The Durham Association of Educators, Durham’s local teacher’s union, said on Facebook, “Workers made life altering decisions based on those raises… Some upgraded their apartments or cars or childcare. Some quit second and third jobs.”

January 12, 2024: Via email, the DPS administration told staff its budget could not accommodate all the raises. The administration blamed the change on an “accounting error.” The mistake affected roughly 1,300 of the school system’s nearly 2,200 classified workers.

The district uses a “steps” system to pay employees based on their years of experience. Though Durham has long honored employees’ experience outside the public school system, some workers were told in the email that they would be assigned a lower pay step moving forward — one that did not include years of service with private employers.
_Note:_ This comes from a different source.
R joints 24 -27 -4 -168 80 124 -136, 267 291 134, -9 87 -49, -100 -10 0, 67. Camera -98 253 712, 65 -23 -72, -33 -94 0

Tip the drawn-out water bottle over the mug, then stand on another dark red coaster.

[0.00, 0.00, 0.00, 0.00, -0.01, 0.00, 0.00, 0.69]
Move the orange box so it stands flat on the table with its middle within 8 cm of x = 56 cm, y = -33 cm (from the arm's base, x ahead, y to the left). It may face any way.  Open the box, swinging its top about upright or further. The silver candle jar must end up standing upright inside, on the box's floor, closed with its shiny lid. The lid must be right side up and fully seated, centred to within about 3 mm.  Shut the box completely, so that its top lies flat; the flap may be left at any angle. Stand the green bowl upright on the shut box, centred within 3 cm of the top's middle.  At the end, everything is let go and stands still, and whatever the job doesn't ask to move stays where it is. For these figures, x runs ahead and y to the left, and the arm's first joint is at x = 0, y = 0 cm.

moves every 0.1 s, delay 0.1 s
January 17, 2024: Many transportation workers did not show up to work. As a result, DPS canceled numerous bus routes, urging families to drive their children to school.

January 26, 2024: The Board of Education voted unanimously to continue paying classified workers raised rates through the end of January. The board pulled $4.5 million from its fund balance — the district’s budget reserves — to cover the salaries. Read about that meeting here.
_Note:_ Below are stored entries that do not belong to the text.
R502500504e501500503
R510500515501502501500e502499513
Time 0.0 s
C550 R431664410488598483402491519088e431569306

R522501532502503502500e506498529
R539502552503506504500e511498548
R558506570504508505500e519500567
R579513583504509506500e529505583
DPS Chief Financial Officer Paul LeSieur resigned, effective Jan. 31. LeSieur worked for the school system since 2011.

January 31, 2024: DPS closed 12 schools for the day after hundreds of school employees across Durham called in sick. Employees and supporters gathered to protest outside DPS’ Minnie Forte-Brown Staff Development Center. The Durham Association of Educators organized the protest, demanding a seat at the table in future negotiations over classified worker salaries.

February 2, 2024: The Board of Education held a special meeting to decide how to pay staff in February. After impassioned public comment and an hours-long debate, board members elected to push their decision to Feb. 8, 2024. Read about the details here.

February 5, 2024: The DAE organized a second day of protest. Seven schools closed due to staff shortages. Ahead of Monday’s protest, the group demanded that the board “restore everyone’s years of experience, commit to no pay cuts and pass a Meet and Confer policy.”

February 7, 2024: Superintendent Mubenga resigned after a 7-year tenure, effective Feb. 7. Board Chair Bettina Umstead announced the resignation after a three-hour closed session. Mubenga will receive $297,759 in severance pay. Nicholas King, Mubenga’s former deputy, will serve as interim superintendent.

The board also released information from an internal review that examined the cause of the salary issues. It blamed a “failure of communication from the finance officer about the true cost of the proposed changes.” According to the review, former CFO Paul LeSieur knew in February 2023 that the raises could cost up to $20 million. Mubenga first learned of the budget shortfall in November and alerted two board members in December to potential problems. He informed the rest of the board of the problem on January 11, the day before 1,300 classified workers were notified of pay cuts to come.

February 8, 2024: At its monthly work session, the board voted unanimously to keep paying classified workers raised rates through the end of February, meeting a demand by the Durham Association of Educators. Later in the meeting, the board voted 5-2 to push their decision on pay for the rest of the fiscal year to February 22. Also Thursday, Durham Public Schools announced Catty Quiroz Moore as interim superintendent following Mubenga’s resignation. Moore served as superintendent of Wake County schools until 2023.

February 9, 2024: All Durham Public Schools closed due to transportation staff shortages. “Our entire transportation support staff has called out for tomorrow,” DPS spokeswoman Crystal Roberts said. Though this didn’t include bus drivers, school buses cannot run without transportation supervisors and mechanics.

February 12, 2024: All Durham Public Schools closed again due to transportation staff shortages.